Hemel (Grand Prix du jury au dernier Festival du Film de Femmes), que l’on pourrait traduire par «paradis» ou «ciel» en néerlandais, est aussi le prénom de la jeune femme dont nous allons suivre les pérégrinations. Car Hemel expérimente un mode de vie particulier : elle n’a que peu de scrupules à multiplier les partenaires sexuels, elle est parfaitement décomplexée sur le sujet, joueuse mais pas tendre. Le premier plan du film rappelle distinctement le Shame de Steve McQueen : Hemel, au réveil, est allongée et regarde autour d’elle, comme apaisée. Mais plutôt que de nous rejouer la comédie ronronnante de la culpabilité comme le faisait le réalisateur anglais, Sacha Polak choisit de nous conter une tranche de vie qui va peu à peu gagner en cohérence.
Une structure à épisodes
Car le film est divisé en épisodes, qui semblent à première vue n’avoir que peu de rapports entre eux, si ce n’est Hemel et une certaine tendance à vouloir traiter de sujets en rapport avec le sexe, de manière plus ou moins décalée : discussion sur l’hygiène, inversion des clichés sur l’homme et la femme, conversation avec une demoiselle encore vierge, comportements séducteurs, pratiques sexuelles. Le film s’amuse alors de la nature même de son sujet, tout en étant empreint de l’humeur provocatrice de son personnage principal. La mise en scène dynamique de ces épisodes, entre jump cut et plans-séquences, colle parfaitement au caractère mutin du personnage.

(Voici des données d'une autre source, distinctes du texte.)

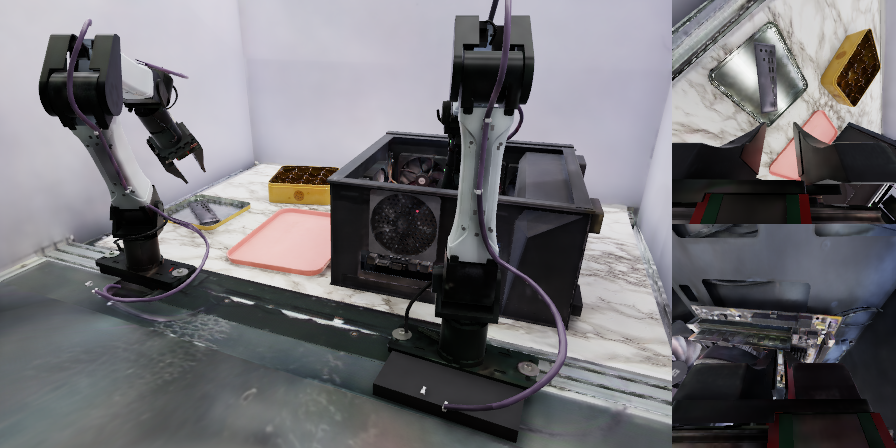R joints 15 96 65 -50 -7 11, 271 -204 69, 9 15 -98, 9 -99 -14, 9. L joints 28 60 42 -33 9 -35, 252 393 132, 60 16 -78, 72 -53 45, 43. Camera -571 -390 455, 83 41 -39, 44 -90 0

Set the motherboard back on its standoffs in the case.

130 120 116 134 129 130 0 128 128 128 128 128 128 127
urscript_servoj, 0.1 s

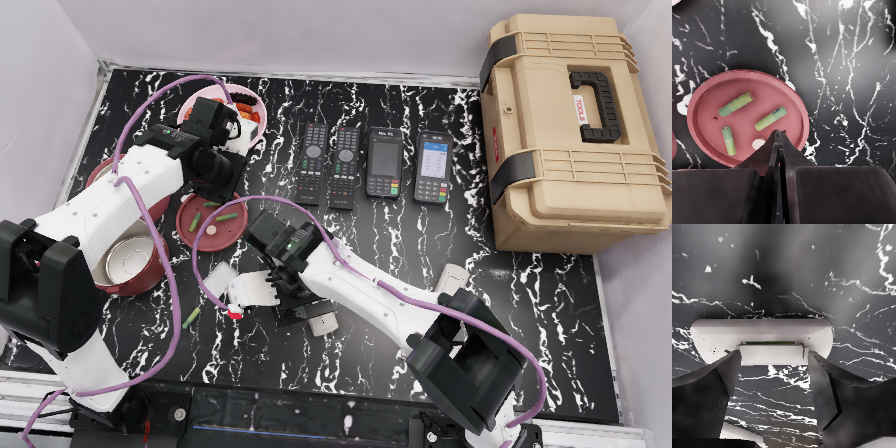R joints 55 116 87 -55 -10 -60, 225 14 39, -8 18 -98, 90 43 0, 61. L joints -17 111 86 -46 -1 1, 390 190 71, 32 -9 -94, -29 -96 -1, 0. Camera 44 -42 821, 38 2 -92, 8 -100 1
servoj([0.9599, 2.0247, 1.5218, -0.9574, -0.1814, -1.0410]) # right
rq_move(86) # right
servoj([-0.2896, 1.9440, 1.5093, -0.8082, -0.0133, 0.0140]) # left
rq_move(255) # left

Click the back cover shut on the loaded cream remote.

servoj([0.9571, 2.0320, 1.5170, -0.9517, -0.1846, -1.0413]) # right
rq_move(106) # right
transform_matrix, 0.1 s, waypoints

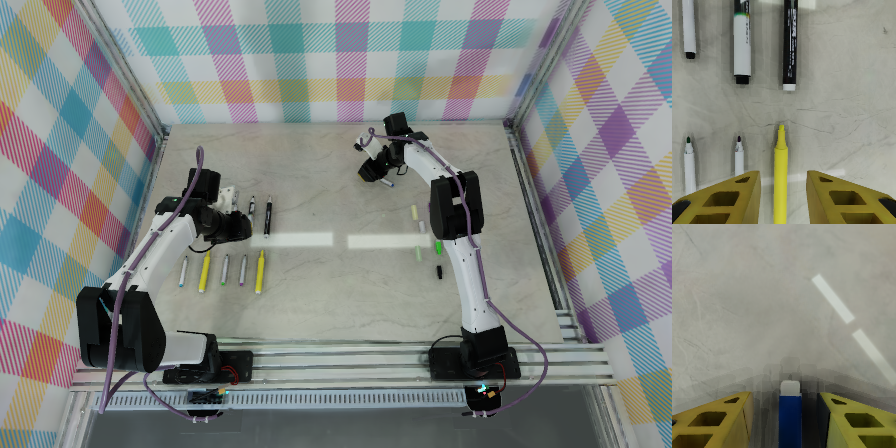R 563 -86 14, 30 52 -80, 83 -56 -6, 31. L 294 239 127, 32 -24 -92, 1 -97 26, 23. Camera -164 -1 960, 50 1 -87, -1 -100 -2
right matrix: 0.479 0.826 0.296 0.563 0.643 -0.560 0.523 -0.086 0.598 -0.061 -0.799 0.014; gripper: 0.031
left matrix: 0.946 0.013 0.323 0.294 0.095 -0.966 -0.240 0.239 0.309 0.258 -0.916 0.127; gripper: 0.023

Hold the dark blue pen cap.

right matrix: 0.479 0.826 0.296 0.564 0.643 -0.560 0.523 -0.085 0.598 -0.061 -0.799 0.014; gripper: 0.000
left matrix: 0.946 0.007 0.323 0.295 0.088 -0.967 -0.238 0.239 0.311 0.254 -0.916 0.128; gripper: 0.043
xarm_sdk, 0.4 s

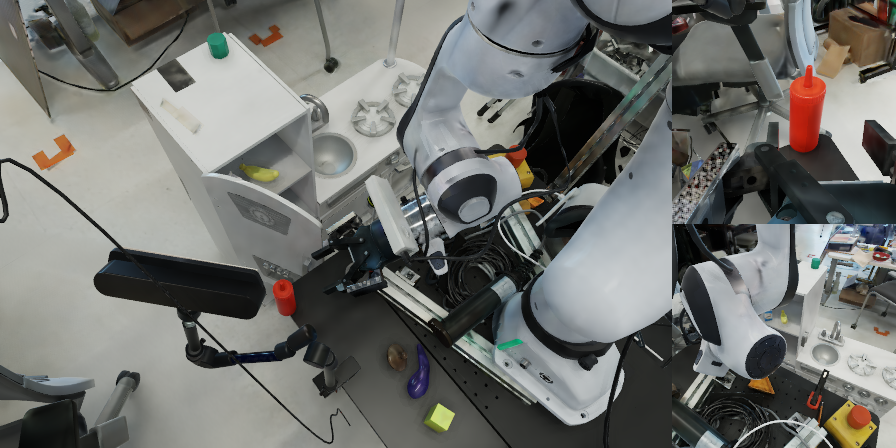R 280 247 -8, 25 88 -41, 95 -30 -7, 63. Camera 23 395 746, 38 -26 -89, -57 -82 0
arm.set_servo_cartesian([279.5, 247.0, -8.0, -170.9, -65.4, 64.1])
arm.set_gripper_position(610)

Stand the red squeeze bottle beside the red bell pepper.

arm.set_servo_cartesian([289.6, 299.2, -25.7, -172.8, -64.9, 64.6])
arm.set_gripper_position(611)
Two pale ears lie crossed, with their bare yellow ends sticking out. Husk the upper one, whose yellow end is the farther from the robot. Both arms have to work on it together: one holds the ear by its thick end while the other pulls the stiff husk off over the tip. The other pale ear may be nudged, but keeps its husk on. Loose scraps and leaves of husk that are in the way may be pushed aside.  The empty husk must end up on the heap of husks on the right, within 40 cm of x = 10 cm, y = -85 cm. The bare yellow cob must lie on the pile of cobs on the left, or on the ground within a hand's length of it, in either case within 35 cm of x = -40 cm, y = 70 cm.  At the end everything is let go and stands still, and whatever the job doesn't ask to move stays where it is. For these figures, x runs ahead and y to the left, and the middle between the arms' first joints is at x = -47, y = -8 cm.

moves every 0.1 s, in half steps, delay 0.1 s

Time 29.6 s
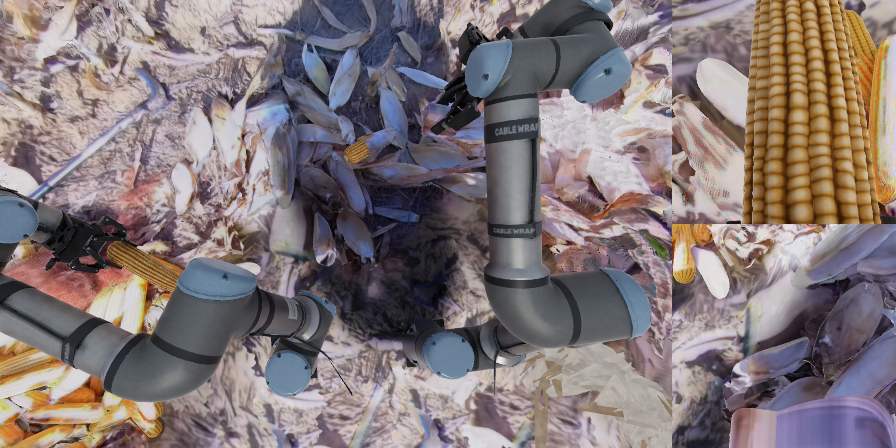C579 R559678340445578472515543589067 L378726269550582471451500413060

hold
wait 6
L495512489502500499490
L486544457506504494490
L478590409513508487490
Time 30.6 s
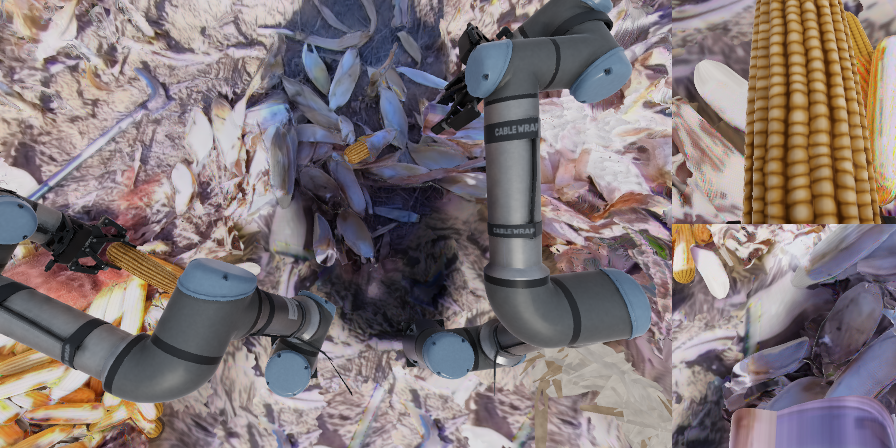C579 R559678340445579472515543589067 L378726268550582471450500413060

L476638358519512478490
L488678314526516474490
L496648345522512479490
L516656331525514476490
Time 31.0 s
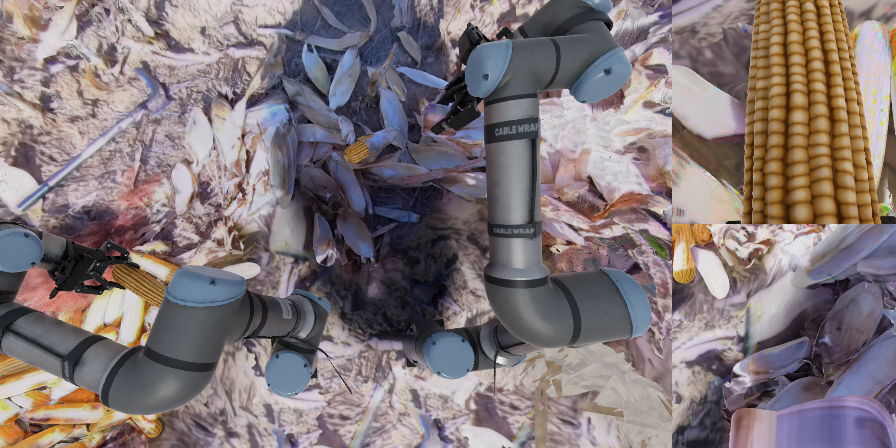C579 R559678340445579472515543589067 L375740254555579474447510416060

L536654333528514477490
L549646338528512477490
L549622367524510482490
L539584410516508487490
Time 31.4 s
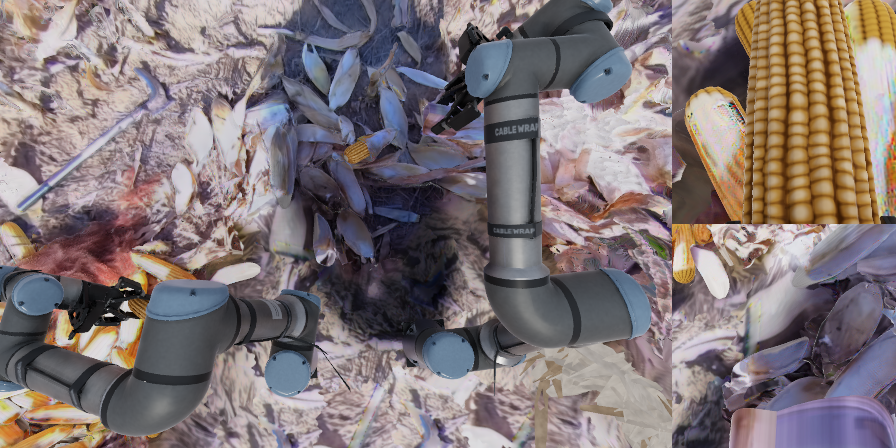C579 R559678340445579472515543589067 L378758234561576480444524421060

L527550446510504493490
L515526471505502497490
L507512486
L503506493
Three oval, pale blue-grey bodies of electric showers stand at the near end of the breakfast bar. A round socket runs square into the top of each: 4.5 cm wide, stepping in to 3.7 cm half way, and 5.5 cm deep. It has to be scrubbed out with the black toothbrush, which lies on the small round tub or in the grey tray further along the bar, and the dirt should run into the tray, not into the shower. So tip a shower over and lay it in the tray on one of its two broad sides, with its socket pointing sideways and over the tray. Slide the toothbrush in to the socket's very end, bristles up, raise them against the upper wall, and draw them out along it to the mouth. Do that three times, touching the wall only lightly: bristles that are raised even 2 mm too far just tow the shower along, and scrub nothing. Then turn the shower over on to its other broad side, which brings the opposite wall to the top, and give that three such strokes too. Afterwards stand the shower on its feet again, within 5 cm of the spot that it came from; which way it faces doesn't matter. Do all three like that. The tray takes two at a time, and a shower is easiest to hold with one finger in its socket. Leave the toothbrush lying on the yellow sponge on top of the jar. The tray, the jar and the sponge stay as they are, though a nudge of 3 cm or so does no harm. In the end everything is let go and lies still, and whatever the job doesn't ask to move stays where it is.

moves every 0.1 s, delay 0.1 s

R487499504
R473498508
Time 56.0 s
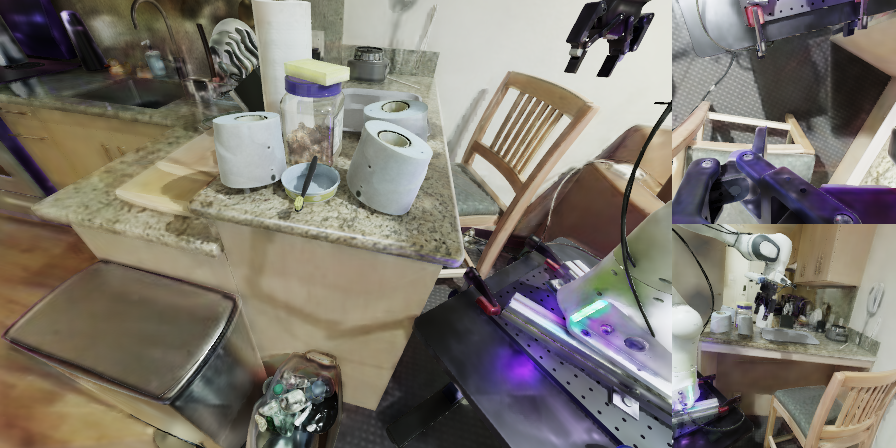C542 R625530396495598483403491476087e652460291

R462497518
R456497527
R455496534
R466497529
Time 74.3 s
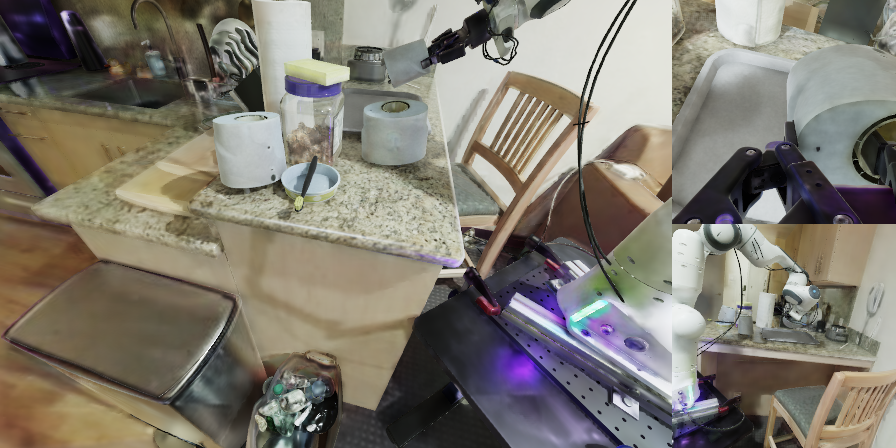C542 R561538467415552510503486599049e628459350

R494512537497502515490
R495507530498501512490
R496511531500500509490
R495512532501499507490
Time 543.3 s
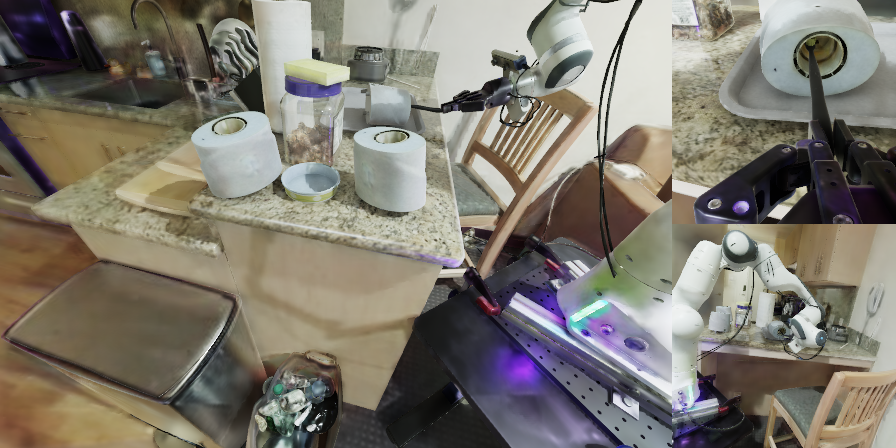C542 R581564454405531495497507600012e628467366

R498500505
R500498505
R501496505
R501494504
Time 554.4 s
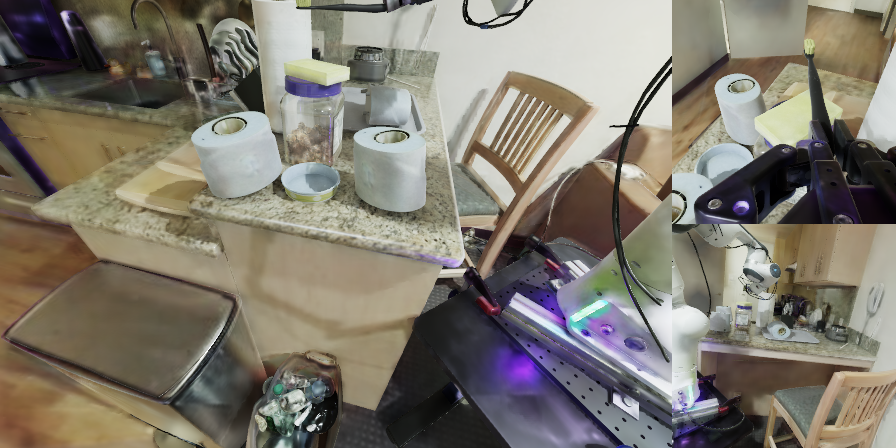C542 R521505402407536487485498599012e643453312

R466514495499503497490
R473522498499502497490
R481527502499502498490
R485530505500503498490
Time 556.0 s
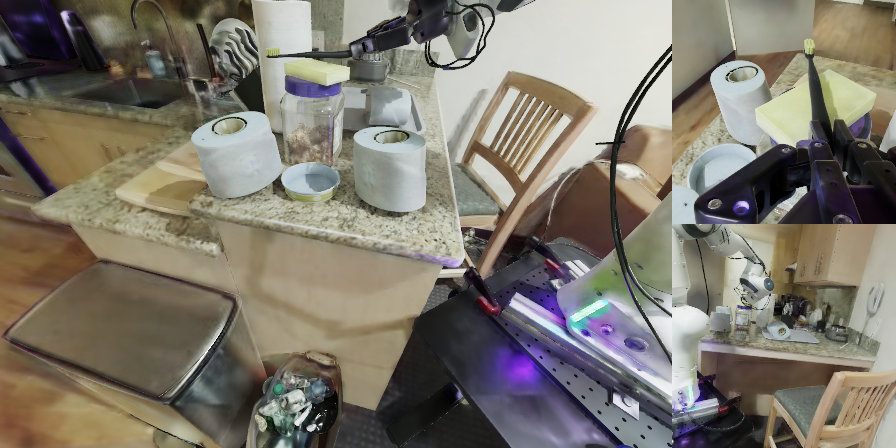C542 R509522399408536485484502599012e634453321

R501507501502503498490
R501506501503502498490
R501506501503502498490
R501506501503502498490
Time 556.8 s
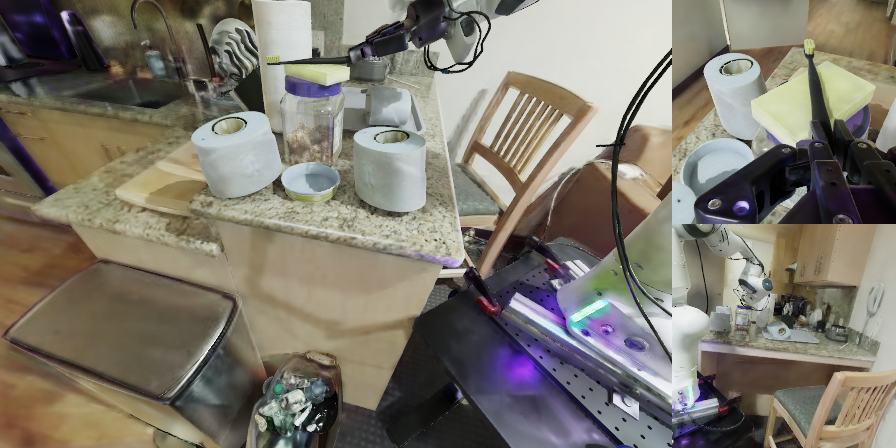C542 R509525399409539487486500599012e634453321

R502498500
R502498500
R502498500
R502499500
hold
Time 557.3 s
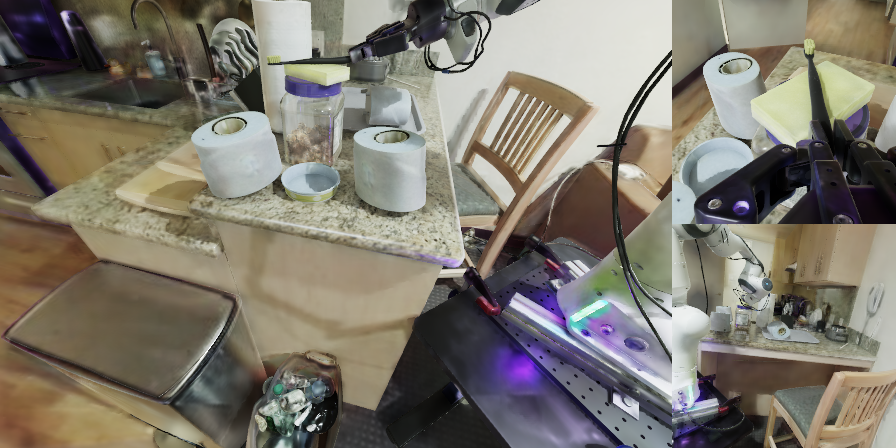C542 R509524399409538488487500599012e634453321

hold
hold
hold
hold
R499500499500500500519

Mais quelque chose nous met vite la puce à l’oreille : ponctuellement, une ambiance semblable à celle d’un cocon ouaté, quelques flous artistiques et une musique cafardeuse nous laissent entrevoir que l’insouciance du personnage n’est qu’une façade. Le film semble partir sur une pente dangereuse d’autant plus que le récit, jusque-là d’une réjouissante liberté, commence à baliser son parcours. Hemel a un père, avec qui elle entretient une relation fusionnelle. La narration prend alors un tour psychologisant, où l’on apprend qu’Hemel n’a jamais connu sa mère, que le fait de donner si peu d’elle-même aux autres est source d’ennuis personnels, où l’on comprend qu’elle se verrait mieux dans une relation sérieuse avec un homme de l’âge de son père.
La relation au père
Et pourtant, la véritable réussite du film tient dans la dextérité avec laquelle cette mue opère, pour ne pas rester au stade du récit anecdotique, et gagner une cohérence qui vient rassembler les éléments épars du scénario. La relation d’Hemel à son père est décrite avec une belle finesse, entre non-dits et moments heureux, qui traduisent une étrangeté (le rapport sexué au père) et une souffrance sourde (l’impossibilité de pouvoir le posséder entièrement) qui questionnent la nature même de l’affection au sein du lien paternel. Par la force de l’incarnation et de la direction d’acteurs, Sacha Polak réussit à se sortir des lieux communs et à insuffler une véritable puissance émotionnelle au parcours de cette jeune femme qui se cherche. Sur un terrain aussi casse-gueule, on en connaît certains qui ont fait beaucoup moins bien.